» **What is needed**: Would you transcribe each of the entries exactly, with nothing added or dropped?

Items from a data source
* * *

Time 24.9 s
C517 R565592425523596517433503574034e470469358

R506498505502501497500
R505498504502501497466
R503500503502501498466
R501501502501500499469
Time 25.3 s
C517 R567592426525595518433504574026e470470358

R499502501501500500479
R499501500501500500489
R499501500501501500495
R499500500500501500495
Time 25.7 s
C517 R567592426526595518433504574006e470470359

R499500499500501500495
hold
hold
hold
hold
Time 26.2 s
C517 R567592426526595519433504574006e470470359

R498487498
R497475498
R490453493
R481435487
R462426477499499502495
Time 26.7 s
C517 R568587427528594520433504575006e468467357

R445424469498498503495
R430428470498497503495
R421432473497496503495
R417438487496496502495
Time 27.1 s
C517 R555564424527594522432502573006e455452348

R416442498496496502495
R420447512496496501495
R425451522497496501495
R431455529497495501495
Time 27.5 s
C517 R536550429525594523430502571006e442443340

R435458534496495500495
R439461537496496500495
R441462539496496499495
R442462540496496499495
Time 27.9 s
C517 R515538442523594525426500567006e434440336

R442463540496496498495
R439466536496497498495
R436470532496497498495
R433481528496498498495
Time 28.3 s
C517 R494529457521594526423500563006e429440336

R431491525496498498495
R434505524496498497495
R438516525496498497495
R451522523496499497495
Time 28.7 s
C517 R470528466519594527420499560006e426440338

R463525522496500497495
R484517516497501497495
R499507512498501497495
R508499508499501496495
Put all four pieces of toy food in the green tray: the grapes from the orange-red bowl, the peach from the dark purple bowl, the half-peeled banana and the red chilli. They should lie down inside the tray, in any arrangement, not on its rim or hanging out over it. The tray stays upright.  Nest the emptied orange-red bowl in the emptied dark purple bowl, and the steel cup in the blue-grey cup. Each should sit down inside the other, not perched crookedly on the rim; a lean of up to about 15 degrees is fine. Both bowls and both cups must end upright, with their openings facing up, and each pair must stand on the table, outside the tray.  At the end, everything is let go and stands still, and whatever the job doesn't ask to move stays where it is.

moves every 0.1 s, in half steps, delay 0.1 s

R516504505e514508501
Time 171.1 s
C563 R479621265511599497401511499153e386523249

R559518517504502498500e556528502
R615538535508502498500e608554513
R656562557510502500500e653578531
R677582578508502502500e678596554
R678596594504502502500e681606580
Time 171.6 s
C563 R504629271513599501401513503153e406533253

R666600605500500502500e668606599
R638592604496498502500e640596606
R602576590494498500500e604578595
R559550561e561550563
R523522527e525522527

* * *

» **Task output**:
Time 24.9 s
C517 R565592425523596517433503574034e470469358

R506498505502501497500
R505498504502501497466
R503500503502501498466
R501501502501500499469
Time 25.3 s
C517 R567592426525595518433504574026e470470358

R499502501501500500479
R499501500501500500489
R499501500501501500495
R499500500500501500495
Time 25.7 s
C517 R567592426526595518433504574006e470470359

R499500499500501500495
hold
hold
hold
hold
Time 26.2 s
C517 R567592426526595519433504574006e470470359

R498487498
R497475498
R490453493
R481435487
R462426477499499502495
Time 26.7 s
C517 R568587427528594520433504575006e468467357

R445424469498498503495
R430428470498497503495
R421432473497496503495
R417438487496496502495
Time 27.1 s
C517 R555564424527594522432502573006e455452348

R416442498496496502495
R420447512496496501495
R425451522497496501495
R431455529497495501495
Time 27.5 s
C517 R536550429525594523430502571006e442443340

R435458534496495500495
R439461537496496500495
R441462539496496499495
R442462540496496499495
Time 27.9 s
C517 R515538442523594525426500567006e434440336

R442463540496496498495
R439466536496497498495
R436470532496497498495
R433481528496498498495
Time 28.3 s
C517 R494529457521594526423500563006e429440336

R431491525496498498495
R434505524496498497495
R438516525496498497495
R451522523496499497495
Time 28.7 s
C517 R470528466519594527420499560006e426440338

R463525522496500497495
R484517516497501497495
R499507512498501497495
R508499508499501496495
Put all four pieces of toy food in the green tray: the grapes from the orange-red bowl, the peach from the dark purple bowl, the half-peeled banana and the red chilli. They should lie down inside the tray, in any arrangement, not on its rim or hanging out over it. The tray stays upright.  Nest the emptied orange-red bowl in the emptied dark purple bowl, and the steel cup in the blue-grey cup. Each should sit down inside the other, not perched crookedly on the rim; a lean of up to about 15 degrees is fine. Both bowls and both cups must end upright, with their openings facing up, and each pair must stand on the table, outside the tray.  At the end, everything is let go and stands still, and whatever the job doesn't ask to move stays where it is.

moves every 0.1 s, in half steps, delay 0.1 s

R516504505e514508501
Time 171.1 s
C563 R479621265511599497401511499153e386523249

R559518517504502498500e556528502
R615538535508502498500e608554513
R656562557510502500500e653578531
R677582578508502502500e678596554
R678596594504502502500e681606580
Time 171.6 s
C563 R504629271513599501401513503153e406533253

R666600605500500502500e668606599
R638592604496498502500e640596606
R602576590494498500500e604578595
R559550561e561550563
R523522527e525522527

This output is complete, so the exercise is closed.